As soon as he took care of the Phillips problem, Hector was leaving New Chicago.

As long as he remained near Noelle, he was a hazard to her continued health. That’s where the true danger lay with her—the temptation of being with her. He’d known it, had fought against it, but now there was no denying it. His desires were his downfall. He wanted her more than he’d ever wanted anyone else.

He couldn’t control his passion, and he couldn’t control his fury. So he was disappearing.

Several minutes passed in stunned silence. “No,” Mia said, shaking her head to emphasize her denial. “Unacceptable.”

“I’m a menace.”

“We all are.”

“I quit, Mia.” He wasn’t working with the law on this one. He was going to kill the bastard in cold blood and end this. Today. Nothing and no one would convince him otherwise.

He stood.

“I’m giving you a few days to think this through,” Mia gritted out. She wasn’t used to flat-out refusal.

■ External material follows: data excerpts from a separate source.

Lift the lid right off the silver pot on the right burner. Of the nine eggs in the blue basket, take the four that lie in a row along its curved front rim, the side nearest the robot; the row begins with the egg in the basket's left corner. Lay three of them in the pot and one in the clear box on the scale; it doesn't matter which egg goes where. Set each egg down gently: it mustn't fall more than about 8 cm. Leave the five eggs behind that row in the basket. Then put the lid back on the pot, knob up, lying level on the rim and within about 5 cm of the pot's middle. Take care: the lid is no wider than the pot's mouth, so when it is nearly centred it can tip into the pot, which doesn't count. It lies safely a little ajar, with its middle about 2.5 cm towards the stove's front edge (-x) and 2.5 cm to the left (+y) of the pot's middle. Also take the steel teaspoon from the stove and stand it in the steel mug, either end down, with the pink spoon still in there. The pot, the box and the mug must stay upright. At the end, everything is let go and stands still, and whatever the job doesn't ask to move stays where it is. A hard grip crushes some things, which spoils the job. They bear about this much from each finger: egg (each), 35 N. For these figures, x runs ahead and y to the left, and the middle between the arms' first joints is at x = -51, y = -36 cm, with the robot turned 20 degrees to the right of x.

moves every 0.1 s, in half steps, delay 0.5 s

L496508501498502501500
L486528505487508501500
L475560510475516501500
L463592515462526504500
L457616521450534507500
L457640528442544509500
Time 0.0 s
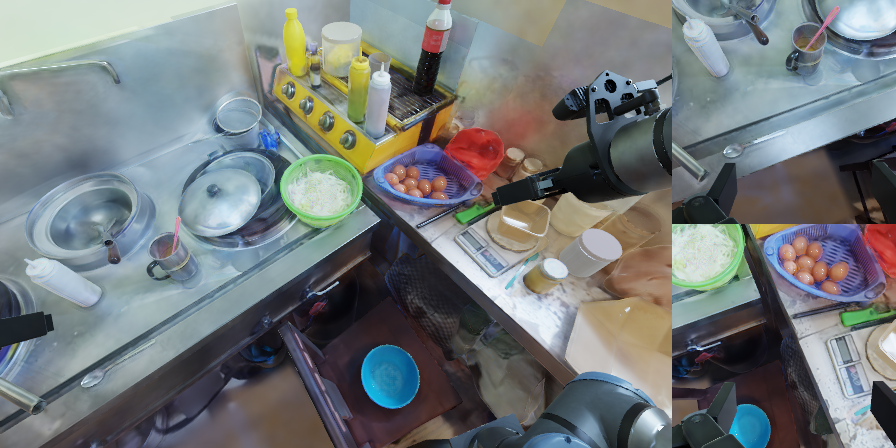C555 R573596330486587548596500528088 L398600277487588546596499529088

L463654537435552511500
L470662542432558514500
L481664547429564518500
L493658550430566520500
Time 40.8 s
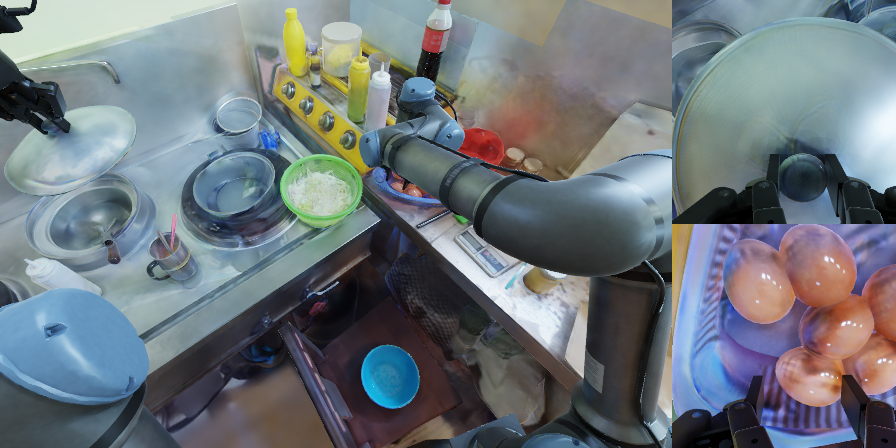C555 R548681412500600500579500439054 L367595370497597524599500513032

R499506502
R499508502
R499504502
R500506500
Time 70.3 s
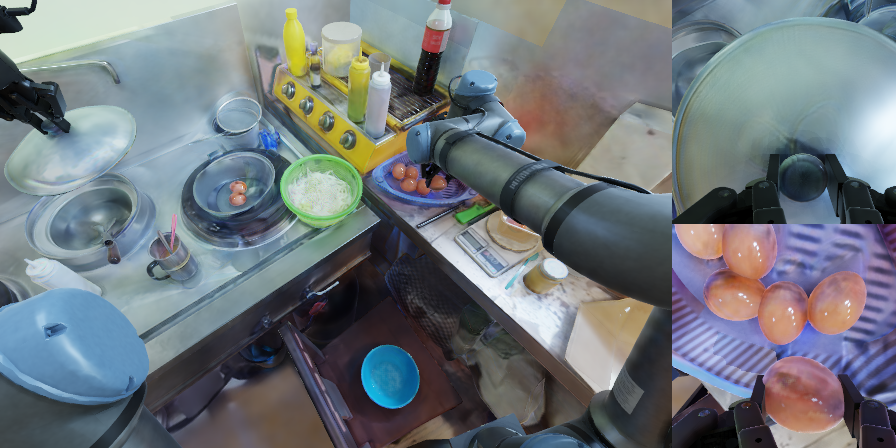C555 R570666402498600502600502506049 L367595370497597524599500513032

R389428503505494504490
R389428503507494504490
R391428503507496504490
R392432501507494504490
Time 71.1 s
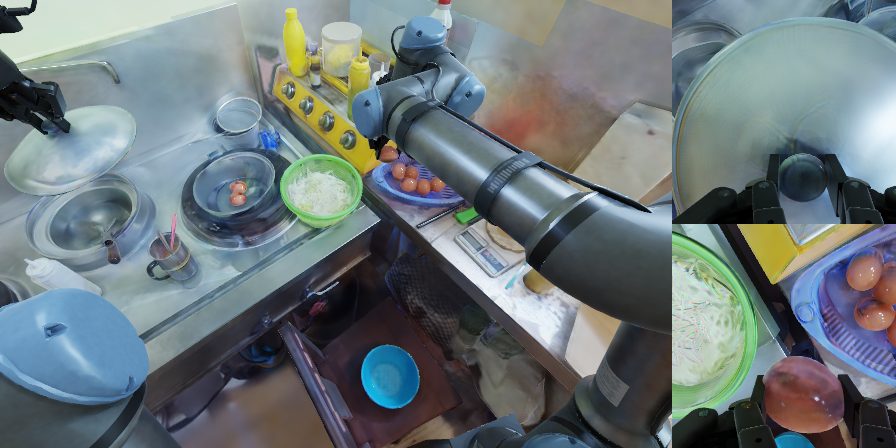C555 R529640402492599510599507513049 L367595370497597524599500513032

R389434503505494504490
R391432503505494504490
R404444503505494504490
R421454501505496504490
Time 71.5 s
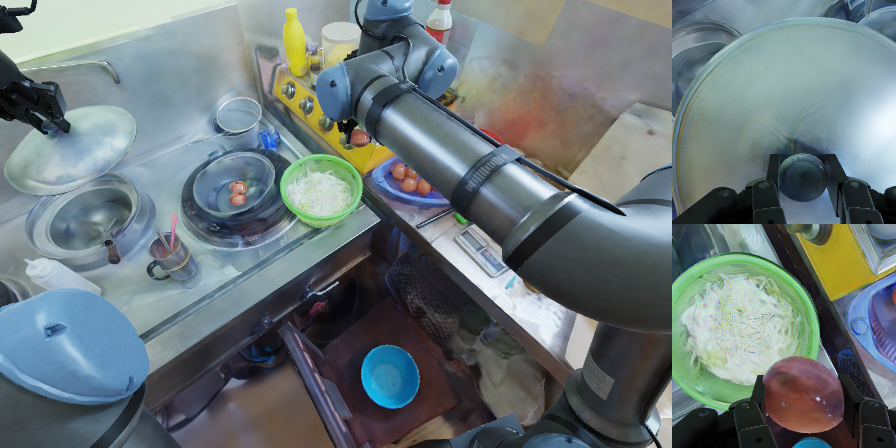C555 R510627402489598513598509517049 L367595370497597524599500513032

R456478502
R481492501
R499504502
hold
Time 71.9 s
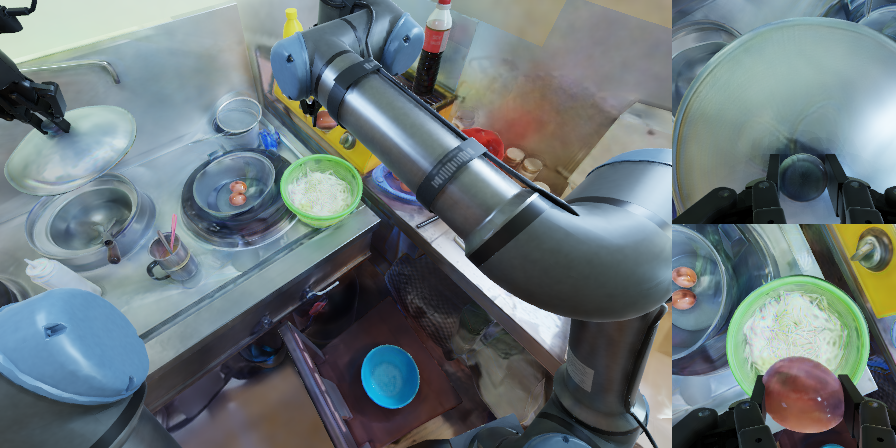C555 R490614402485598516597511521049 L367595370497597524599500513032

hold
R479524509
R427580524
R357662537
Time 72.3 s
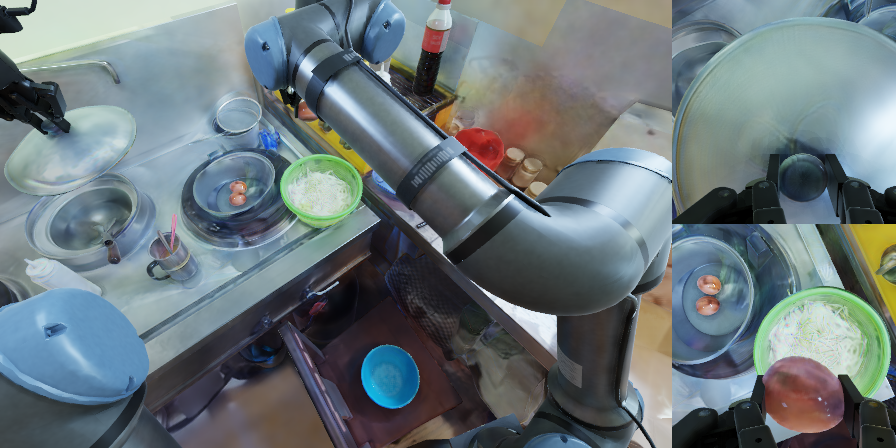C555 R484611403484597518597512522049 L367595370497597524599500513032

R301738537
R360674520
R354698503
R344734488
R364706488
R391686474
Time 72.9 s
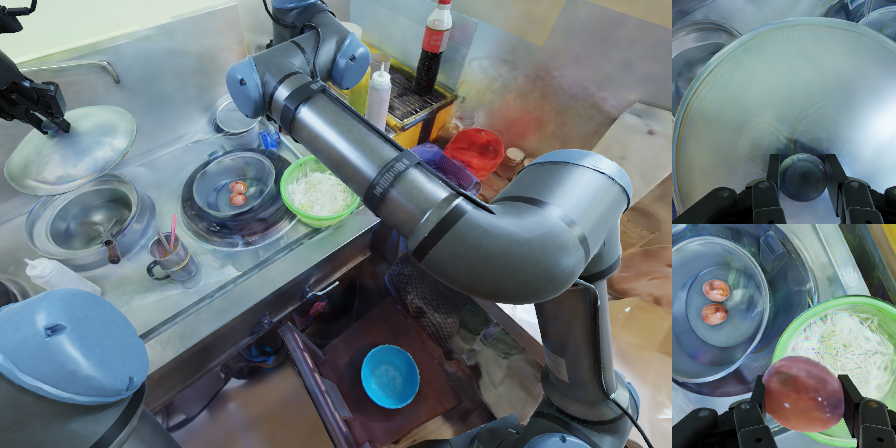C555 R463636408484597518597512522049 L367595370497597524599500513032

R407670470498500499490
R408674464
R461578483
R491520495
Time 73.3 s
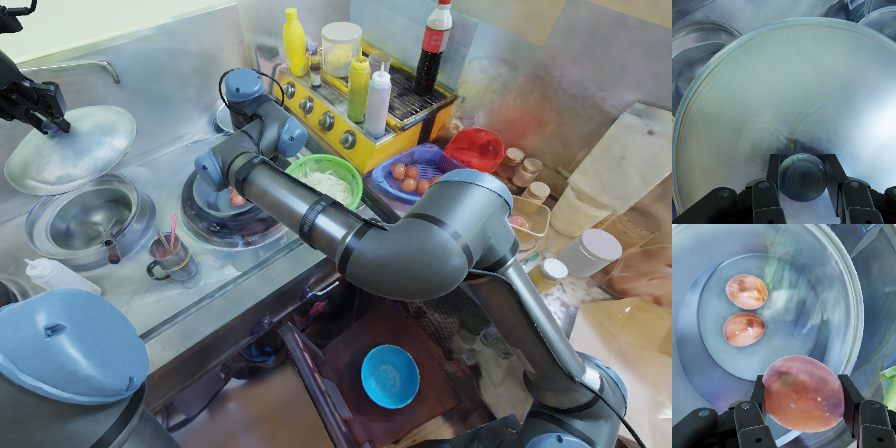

“Don’t need them. I quit, effective immediately.” Next up: Phillips.

Forty

NOELLE LEANED AGAINST THE side of Hector’s Jag, waiting for him. Since her arrival in the parking garage, several agents had checked in and several agents had checked out. Each had wanted to speak to her, but she’d waved them on their way, not willing to deal with any distractions.

Hector had bailed on her at the hospital, while she was too drugged to notice. Bastard! He should have considered the possibility that Ava would wake her up, they would hack into the AIR GPS, and drive to wherever he was.

Ava, who made one hell of a gorgeous vampiress. A little paler, but all the lovelier for it, with sharp, white fangs and adorable claw-tipped nails.

Upon seeing her, Noelle had groggily said, “You’re so cute, I want to stuff you in my pocket and carry you around forever.”

Ava had replied, “After the scare you just gave me, the only thing likely to be stuffed is your face—with my fist!” And miracle of miracles, she hadn’t had a lisp.

Then they’d hugged and if they’d been emotional pansies, they would have cried. Noelle had had something in her eye, that was all. They’d talked about Noelle’s decision not to turn into a vampire herself, and Ava had understood. That didn’t mean she’d been gracious, but she had understood. Noelle’s heart belonged to Hector. She had to remain human, no matter what happened between them.